I love occult-themed novels and novels set in Venice, so it’s amazing I’ve had Amanda Prantera’s The Cabalist (Bloomsbury) kicking about for so long. Prantera is due a renaissance – it happened to the wonderful Deborah Levy so why not her?
Prantera’s writing has a flavour all its own: intellectual, playful and distinctively creepy with its investigations into the darker sides of the psyche. In The Cabalist, Joseph Kestler, the nature of whose life-obsession is only gradually revealed, has returned to Venice to die. Terminally ill, he is seeking a fit custodian for his magical researches, but also fears a final showdown with his magical nemesis, the horrific Catcher. Can Kestler deposit his manuscript in some archive before the Catcher takes advantage of his weakened state to steal and destroy it?

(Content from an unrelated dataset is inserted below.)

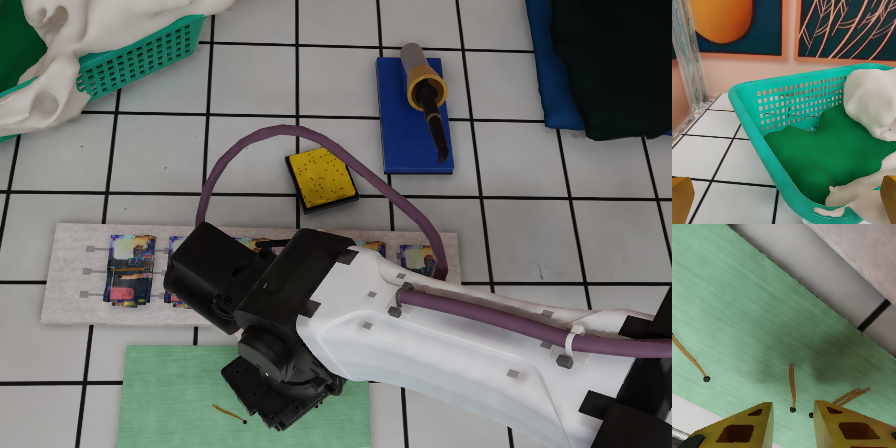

The Catcher’s room overlooks Kestler’s, so the bedevilled occultist can see how he tempts Venice’s wild cat population with bait on hooks let down from his window. But what happens to the poor animals in the darkened room Kestler can’t quite see into? Since our glimpses of the Catcher reveal him to be a child, is Joseph mad and deluded, or has a diminutive demon really taken up residence in the palazzo across the canal?
Like the Catcher with his prey, Prantera taunts us for some time with various interpretations of the events, mostly seen through Kestler’s subjectivity. Can he really control animals via whispered cabalistic formulae? Is he mad, or a true magus? Does the Catcher even exist? Prantera wraps up her elegant entertainment with a brilliant flourish which satisfies even as it hints at the unknowable gap between what we think we know and what we only imagine. The arch, Fay Weldon-ish addresses to the reader, drawing attention to narrative tricks, are the only aspects which date the book slightly (it was published in 1985).
The only other novel of Prantera’s I’ve read is Capri File, another dark tale of an outsider struggling to penetrate Italy’s mysteries. An Englishwoman married to an Italian aristocrat strikes up an epistolary friendship with a rare book dealer in London, while confessing to him her suspicions about a local boy whom she thinks has been murdered. And her estranged husband might have something to do with it…
Also on the shelf is the irresistibly titled Conversations With Lord Byron On Perversion, 163 Years After His Lordship’s Death. Missing manuscripts, old libraries, rare books and forbidden knowledge seem to be her themes. She’s well worth a look for connoisseurs of such tales.